Цыгане молчат, ждут, что скажет в ответ лесник. А он пока осторожно молчит. Ясно, не откажет, учитывая их бесплатный концерт и то, что Армяна, жена Одиссея, гадает Анне Самсоновне бесплатно на яйце, но и так запросто разрешить с материалом Ирасим не может.

— Трудно по нонешним временам с материалом, — после молчания говорит Ирасим. — Строгости, охрана природы...

— Да нам ведь одно дерево.

— Знамо, одно, — говорит Ирасим, — Позапрошлый год срубили тоже одно — сосну на раздорожице, а Сыч, не тем он будь помянут, на меня с кляузой, пришлось объясняться.

— Снова объяснишься...

— Нет, Одиссей, нынче надо по-другому, — говорит Ирасим. — Так нынче обставимся, чтоб комар носу не подточил...

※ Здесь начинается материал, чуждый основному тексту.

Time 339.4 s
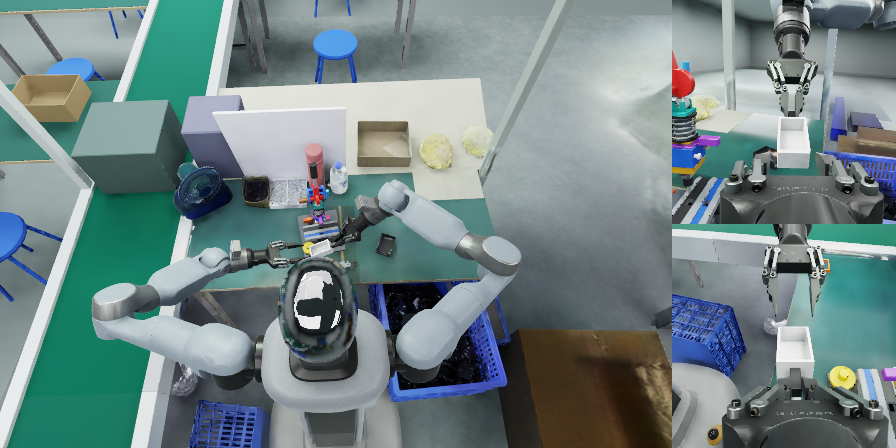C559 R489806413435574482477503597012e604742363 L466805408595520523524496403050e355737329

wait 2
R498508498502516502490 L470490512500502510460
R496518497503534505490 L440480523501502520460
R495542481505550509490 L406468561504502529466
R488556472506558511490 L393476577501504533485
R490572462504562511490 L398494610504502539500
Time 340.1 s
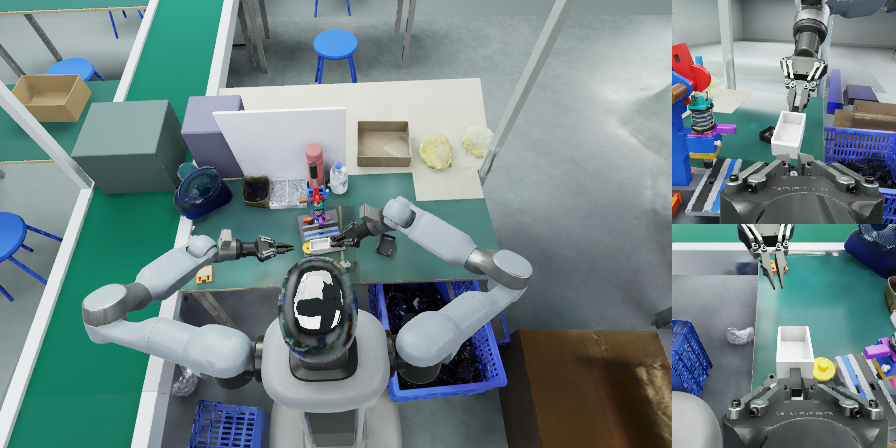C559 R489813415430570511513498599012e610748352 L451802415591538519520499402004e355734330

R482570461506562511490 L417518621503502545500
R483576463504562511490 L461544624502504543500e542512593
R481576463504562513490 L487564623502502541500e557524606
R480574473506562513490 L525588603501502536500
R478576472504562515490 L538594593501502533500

— Делай как хочешь, мы на все согласны, — говорит Одиссей. — Деньги нужны — внесем.

— Деньги нужны малые, — продолжает Ирасим. — Дело не в плате. Надо нам с вами составить бумагу.

— Давай составим, — соглашается Одиссей. — Распишемся, нам не трудно.

— От вас я потребую заявления: укажете, что, чего вам требуется, а я с этим заявлением к лесничему съезжу, за резолюцией.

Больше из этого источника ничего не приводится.